Range Image-Based Implicit Neural Compression for LiDAR Point Clouds
Akihiro Kuwabara, Sorachi Kato, Takuya Fujihashi, Toshiaki Koike-Akino, Takashi Watanabe
TL;DR
This paper tackles the challenge of efficiently compressing high-precision LiDAR range images by treating them as floating-point 2D signals. It introduces a dual implicit neural representation (INR) encoding scheme that separately learns a mask image and a depth image, with a patch-wise depth INR to capture high-frequency depth variations and a pixel-wise mask INR for accurate point presence. The INR parameters are progressively pruned and quantized, then entropy-coded to yield compact bitstreams, and decoding reconstructs the RI before converting it back to 3D points.
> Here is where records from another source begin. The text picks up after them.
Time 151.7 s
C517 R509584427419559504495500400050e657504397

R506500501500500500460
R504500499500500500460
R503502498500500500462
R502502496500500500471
Evaluations on KITTI show the approach yields better rate-distortion performance than image-based, RI-based, and other INR-based baselines at low bitrates, while maintaining reasonable decoding latency and delivering improved downstream 3D object detection accuracy. The method enables high-quality offline LiDAR scene archives, with future work aimed at reducing encoding time and mitigating point-loss during 2D-to-3D reconstruction.
Abstract
This paper presents a novel scheme to efficiently compress Light Detection and Ranging~(LiDAR) point clouds, enabling high-precision 3D scene archives, and such archives pave the way for a detailed understanding of the corresponding 3D scenes. We focus on 2D range images~(RIs) as a lightweight format for representing 3D LiDAR observations. Although conventional image compression techniques can be adapted to improve compression efficiency for RIs, their practical performance is expected to be limited due to differences in bit precision and the distinct pixel value distribution characteristics between natural images and RIs. We propose a novel implicit neural representation~(INR)--based RI compression method that effectively handles floating-point valued pixels. The proposed method divides RIs into depth and mask images and compresses them using patch-wise and pixel-wise INR architectures with model pruning and quantization, respectively. Experiments on the KITTI dataset show that the proposed method outperforms existing image, point cloud, RI, and INR-based compression methods in terms of 3D reconstruction and detection quality at low bitrates and decoding latency.